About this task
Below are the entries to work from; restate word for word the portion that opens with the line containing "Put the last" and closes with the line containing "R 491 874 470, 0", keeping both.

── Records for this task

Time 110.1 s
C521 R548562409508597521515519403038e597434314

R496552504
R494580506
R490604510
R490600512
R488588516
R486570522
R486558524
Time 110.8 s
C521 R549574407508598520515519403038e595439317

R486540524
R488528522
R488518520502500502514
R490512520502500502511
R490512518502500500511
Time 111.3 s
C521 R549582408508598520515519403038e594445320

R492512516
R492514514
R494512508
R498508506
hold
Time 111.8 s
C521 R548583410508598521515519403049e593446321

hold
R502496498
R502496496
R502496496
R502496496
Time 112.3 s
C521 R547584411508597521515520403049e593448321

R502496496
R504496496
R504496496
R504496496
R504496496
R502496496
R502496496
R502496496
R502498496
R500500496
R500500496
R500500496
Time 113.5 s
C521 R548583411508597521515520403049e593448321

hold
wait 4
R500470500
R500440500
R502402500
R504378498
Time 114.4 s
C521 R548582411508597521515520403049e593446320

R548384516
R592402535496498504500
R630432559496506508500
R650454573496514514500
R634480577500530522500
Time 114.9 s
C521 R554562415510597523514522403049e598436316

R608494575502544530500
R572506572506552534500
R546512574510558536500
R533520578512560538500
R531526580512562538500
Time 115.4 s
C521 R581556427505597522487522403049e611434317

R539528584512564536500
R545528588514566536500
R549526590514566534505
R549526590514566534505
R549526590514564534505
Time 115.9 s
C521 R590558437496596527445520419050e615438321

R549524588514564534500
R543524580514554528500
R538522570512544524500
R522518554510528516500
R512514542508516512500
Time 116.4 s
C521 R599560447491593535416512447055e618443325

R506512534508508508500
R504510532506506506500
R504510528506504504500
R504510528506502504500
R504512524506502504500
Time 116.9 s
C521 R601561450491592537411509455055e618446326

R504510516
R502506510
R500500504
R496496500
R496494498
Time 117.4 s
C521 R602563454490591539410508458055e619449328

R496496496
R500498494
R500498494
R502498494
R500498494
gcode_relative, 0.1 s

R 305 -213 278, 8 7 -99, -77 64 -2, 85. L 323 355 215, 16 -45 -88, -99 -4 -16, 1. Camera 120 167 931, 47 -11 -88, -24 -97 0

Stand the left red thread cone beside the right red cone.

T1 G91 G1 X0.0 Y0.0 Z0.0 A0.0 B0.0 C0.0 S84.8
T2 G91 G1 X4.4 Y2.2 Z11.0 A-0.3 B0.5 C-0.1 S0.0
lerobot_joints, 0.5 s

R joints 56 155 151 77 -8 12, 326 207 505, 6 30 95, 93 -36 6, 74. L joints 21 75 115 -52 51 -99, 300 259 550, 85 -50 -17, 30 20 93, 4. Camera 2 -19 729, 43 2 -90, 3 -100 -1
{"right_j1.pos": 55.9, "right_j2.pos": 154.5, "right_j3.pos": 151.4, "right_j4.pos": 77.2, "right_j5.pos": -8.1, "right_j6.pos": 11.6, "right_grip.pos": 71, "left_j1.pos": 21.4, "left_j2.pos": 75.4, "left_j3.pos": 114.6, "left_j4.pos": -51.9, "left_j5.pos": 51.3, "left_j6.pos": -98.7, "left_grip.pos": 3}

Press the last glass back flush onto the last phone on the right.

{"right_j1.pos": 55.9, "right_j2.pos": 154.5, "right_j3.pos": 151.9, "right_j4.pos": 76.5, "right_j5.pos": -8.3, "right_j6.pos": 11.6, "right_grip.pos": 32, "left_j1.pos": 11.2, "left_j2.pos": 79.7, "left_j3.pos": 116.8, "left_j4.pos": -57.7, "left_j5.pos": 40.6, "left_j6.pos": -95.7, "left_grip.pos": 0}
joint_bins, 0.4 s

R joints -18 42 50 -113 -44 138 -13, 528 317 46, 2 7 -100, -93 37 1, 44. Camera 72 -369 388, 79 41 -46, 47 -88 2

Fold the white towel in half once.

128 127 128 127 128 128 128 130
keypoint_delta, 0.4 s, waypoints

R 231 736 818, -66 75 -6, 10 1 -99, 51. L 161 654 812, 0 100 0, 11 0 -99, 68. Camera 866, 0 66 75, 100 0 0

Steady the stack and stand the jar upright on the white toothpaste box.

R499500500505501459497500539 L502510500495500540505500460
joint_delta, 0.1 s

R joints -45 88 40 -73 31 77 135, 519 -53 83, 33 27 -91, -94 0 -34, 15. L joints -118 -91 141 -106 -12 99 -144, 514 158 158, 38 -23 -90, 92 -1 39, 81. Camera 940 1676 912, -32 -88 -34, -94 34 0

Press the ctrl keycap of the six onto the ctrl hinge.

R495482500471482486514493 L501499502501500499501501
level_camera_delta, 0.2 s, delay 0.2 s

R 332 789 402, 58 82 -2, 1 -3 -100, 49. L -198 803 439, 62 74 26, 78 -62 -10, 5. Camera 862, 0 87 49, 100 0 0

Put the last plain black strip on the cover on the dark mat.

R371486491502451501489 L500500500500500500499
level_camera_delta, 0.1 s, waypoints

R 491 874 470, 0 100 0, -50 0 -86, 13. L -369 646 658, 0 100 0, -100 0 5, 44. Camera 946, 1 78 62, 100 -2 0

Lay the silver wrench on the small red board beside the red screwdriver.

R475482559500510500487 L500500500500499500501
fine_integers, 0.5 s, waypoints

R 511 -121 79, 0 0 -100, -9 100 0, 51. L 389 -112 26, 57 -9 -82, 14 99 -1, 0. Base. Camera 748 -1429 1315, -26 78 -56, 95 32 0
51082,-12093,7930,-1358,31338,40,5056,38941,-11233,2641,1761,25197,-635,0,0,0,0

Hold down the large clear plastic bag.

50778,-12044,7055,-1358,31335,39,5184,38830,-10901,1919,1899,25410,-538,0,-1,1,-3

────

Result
Put the last plain black strip on the cover on the dark mat.

R371486491502451501489 L500500500500500500499
level_camera_delta, 0.1 s, waypoints

R 491 874 470, 0 100 0, -50 0 -86, 13. L -369 646 658, 0 100 0, -100 0 5, 44. Camera 946, 1 78 62, 100 -2 0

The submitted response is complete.